Arthur W. Vance, Jr., Tucson, for appellee.

MOLLOY, Judge.

Appellee's motion for rehearing has raised a matter not presented in the briefs concerning whether this action should be sent back for a new trial or reversed with instructions to enter judgment for the defendant.

The appellee has cited and quoted to this court general statements in the law which might seem to support the contention made that proper appellate procedure at this posture of the case would be to send this case back for a new trial. Among the statements so quoted is:

'And generally it may be said that when it appears that the plaintiff can probably make a better showing on his trial, the court, on reversing the judgment, should remand for a new trial.'

5 Am. Jur. 2d, Appeal and Error § 972, p. 400 (1962)

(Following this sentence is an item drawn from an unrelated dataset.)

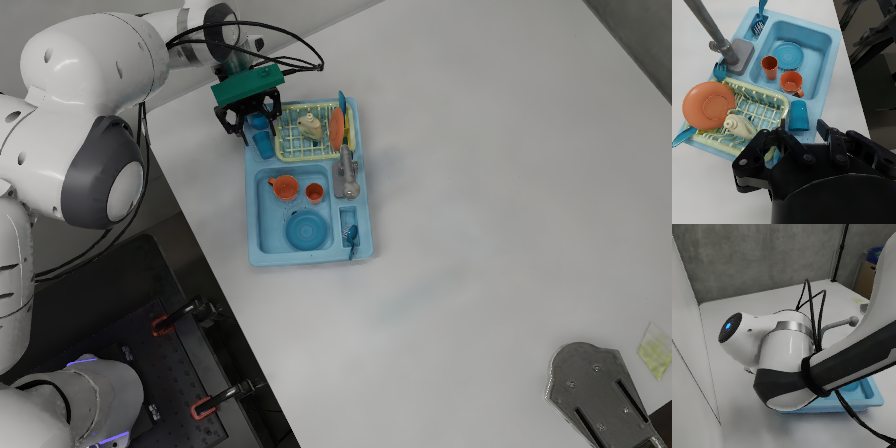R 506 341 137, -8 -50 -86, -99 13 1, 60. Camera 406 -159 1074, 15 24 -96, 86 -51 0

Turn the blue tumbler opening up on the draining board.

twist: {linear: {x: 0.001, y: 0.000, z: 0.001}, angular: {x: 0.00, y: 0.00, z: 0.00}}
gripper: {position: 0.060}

An examination of authorities from various jurisdictions indicates to this court that the situation in other jurisdictions in less than clear 1 and that the above quotation has some case law to support it. However, we apprehend the law of this state to be more clearcut and less conducive to protracted litigation than the view expressed above. Controlling law we believe to be stated in Crouch v. Truman, 84 Ariz. 360, 328 P.2d 614 (1958). This decision interprets a previous decision of our Supreme Court, Crouch v. Pixler, 83 Ariz. 310, 315, 320 P.2d 943, 946 (1958), in that portion thereof which ordered:

'The judgment as to the $2,500 is affirmed, and reversed as to the $800 attorney's fees.'

The second decision held that the above order was intended to cause judgment to be entered for the defendant as to the $800.00 claim for attorney's fees because the error resulting in this judgment was one '* * * committed after trial or verdict * * *.' (84 Ariz. 360, 362, 328 P.2d 614, 615 (1958).) The error established by the Supreme Court in Crouch v. Pixler, supra, was that:

'The issue as to reasonable attorney's fees was not submitted to the jury, and no evidence was adduced as to the services rendered by the attorney or the reasonable value thereof.'

83 Ariz. 310, 315, 320 P.2d 943, 946 (1958)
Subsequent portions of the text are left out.